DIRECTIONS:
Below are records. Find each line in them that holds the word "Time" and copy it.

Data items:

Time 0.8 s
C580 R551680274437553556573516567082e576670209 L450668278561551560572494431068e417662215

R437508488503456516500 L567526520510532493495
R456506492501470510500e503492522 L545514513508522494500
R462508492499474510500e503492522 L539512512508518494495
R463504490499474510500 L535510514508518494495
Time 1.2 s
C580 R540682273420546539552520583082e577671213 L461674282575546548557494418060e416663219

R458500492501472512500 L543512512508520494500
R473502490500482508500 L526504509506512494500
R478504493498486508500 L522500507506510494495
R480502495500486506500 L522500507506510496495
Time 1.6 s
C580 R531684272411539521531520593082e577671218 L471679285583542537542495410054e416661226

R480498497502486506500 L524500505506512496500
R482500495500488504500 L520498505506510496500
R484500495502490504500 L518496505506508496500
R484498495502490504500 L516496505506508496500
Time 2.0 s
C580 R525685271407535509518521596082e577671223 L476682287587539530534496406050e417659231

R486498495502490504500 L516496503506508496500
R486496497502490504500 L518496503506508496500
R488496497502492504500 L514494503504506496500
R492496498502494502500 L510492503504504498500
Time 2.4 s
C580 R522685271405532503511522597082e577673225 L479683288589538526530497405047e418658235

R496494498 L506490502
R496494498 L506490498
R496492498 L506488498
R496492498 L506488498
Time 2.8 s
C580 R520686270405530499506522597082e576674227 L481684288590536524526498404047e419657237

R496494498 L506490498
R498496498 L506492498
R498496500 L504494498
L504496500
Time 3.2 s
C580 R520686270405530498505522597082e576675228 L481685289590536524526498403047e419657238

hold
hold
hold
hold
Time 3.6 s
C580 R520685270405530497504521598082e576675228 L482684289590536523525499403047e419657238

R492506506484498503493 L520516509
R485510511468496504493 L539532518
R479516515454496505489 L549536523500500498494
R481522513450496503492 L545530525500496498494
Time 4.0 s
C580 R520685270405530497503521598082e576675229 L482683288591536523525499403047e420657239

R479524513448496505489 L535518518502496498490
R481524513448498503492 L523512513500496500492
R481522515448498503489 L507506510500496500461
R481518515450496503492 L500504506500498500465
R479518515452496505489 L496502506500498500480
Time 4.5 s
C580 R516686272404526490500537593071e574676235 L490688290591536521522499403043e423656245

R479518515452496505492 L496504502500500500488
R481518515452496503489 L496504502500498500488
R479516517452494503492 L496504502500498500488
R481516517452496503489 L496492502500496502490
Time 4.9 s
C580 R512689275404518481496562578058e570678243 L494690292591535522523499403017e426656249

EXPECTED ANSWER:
Time 0.8 s
Time 1.2 s
Time 1.6 s
Time 2.0 s
Time 2.4 s
Time 2.8 s
Time 3.2 s
Time 3.6 s
Time 4.0 s
Time 4.5 s
Time 4.9 s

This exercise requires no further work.